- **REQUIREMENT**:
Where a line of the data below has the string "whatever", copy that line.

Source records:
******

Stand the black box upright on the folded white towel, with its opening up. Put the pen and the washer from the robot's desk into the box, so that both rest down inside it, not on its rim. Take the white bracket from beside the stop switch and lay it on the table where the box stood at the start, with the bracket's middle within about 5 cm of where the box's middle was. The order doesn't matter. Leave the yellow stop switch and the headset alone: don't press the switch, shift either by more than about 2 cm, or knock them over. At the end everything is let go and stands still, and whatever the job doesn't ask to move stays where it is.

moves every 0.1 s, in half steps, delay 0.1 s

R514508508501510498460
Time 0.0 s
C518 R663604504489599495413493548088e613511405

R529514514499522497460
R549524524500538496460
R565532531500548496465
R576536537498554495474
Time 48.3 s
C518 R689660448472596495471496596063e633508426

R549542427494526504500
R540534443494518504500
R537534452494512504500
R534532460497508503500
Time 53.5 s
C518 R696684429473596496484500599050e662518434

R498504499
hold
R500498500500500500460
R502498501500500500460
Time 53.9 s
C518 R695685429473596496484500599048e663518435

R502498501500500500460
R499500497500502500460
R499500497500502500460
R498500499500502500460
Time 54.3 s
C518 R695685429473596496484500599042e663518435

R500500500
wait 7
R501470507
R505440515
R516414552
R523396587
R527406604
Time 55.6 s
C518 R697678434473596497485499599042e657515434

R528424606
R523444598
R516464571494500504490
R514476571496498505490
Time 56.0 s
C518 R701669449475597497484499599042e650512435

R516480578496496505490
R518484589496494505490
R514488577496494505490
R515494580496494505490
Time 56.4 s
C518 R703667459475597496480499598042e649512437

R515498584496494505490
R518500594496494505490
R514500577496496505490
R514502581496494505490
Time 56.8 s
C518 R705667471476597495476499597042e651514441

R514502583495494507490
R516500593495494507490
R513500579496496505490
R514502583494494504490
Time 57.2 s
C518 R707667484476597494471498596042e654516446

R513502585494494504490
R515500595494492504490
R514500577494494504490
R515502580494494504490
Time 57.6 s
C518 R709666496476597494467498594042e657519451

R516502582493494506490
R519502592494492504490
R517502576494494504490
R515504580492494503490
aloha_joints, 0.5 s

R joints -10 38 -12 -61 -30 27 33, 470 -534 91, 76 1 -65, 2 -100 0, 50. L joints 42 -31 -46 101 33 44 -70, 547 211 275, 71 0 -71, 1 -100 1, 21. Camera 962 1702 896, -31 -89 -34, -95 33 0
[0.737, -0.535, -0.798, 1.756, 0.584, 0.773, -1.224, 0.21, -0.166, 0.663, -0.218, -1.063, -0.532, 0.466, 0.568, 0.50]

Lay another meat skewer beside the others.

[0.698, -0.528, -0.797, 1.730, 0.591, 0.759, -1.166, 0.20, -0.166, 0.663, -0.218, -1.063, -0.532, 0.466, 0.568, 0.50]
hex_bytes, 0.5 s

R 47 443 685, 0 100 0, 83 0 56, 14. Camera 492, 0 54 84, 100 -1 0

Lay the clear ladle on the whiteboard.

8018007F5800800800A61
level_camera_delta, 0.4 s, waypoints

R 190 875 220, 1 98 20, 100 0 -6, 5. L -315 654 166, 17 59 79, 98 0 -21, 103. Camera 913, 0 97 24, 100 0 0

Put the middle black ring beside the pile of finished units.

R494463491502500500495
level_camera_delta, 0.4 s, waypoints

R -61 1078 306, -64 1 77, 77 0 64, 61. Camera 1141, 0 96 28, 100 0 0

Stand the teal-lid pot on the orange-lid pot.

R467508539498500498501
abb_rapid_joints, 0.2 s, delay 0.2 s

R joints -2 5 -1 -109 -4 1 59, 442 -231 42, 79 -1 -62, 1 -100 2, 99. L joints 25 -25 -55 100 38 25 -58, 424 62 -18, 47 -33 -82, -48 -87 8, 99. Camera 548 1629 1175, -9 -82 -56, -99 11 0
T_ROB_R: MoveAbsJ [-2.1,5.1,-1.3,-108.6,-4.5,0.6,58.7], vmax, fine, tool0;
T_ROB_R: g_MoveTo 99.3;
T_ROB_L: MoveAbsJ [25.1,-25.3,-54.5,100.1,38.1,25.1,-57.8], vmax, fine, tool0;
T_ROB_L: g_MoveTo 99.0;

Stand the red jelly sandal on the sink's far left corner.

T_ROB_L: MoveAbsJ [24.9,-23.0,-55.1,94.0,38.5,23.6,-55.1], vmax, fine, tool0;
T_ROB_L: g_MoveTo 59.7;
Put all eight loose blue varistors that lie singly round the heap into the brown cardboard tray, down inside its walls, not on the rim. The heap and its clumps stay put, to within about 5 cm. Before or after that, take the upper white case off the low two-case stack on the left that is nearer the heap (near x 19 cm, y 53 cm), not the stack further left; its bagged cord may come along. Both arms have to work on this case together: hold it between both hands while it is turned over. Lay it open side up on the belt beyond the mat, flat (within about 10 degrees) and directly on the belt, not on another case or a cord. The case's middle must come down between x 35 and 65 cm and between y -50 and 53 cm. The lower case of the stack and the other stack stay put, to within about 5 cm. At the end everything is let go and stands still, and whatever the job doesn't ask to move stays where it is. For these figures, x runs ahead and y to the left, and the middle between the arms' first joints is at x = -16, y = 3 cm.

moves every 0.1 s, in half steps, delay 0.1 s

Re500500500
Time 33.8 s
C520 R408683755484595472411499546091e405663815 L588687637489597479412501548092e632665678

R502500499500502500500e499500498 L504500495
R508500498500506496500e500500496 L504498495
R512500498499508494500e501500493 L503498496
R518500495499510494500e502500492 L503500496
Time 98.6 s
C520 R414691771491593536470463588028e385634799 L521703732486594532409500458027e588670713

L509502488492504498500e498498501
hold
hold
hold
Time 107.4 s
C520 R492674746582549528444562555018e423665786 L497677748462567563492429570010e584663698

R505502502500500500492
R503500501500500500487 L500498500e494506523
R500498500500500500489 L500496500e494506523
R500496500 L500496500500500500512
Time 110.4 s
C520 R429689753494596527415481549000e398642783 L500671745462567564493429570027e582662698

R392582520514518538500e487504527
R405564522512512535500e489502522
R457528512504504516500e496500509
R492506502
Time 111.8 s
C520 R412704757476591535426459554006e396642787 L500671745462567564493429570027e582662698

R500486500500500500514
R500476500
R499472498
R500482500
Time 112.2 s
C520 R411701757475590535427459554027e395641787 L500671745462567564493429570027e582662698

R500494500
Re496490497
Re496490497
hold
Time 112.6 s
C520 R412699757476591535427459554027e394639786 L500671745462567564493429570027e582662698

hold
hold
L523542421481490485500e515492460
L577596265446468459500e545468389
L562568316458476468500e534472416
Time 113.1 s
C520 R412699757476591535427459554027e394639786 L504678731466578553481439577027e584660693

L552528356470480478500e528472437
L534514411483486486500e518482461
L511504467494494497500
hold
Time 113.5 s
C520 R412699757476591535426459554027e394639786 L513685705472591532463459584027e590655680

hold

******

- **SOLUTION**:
Stand the black box upright on the folded white towel, with its opening up. Put the pen and the washer from the robot's desk into the box, so that both rest down inside it, not on its rim. Take the white bracket from beside the stop switch and lay it on the table where the box stood at the start, with the bracket's middle within about 5 cm of where the box's middle was. The order doesn't matter. Leave the yellow stop switch and the headset alone: don't press the switch, shift either by more than about 2 cm, or knock them over. At the end everything is let go and stands still, and whatever the job doesn't ask to move stays where it is.
Put all eight loose blue varistors that lie singly round the heap into the brown cardboard tray, down inside its walls, not on the rim. The heap and its clumps stay put, to within about 5 cm. Before or after that, take the upper white case off the low two-case stack on the left that is nearer the heap (near x 19 cm, y 53 cm), not the stack further left; its bagged cord may come along. Both arms have to work on this case together: hold it between both hands while it is turned over. Lay it open side up on the belt beyond the mat, flat (within about 10 degrees) and directly on the belt, not on another case or a cord. The case's middle must come down between x 35 and 65 cm and between y -50 and 53 cm. The lower case of the stack and the other stack stay put, to within about 5 cm. At the end everything is let go and stands still, and whatever the job doesn't ask to move stays where it is. For these figures, x runs ahead and y to the left, and the middle between the arms' first joints is at x = -16, y = 3 cm.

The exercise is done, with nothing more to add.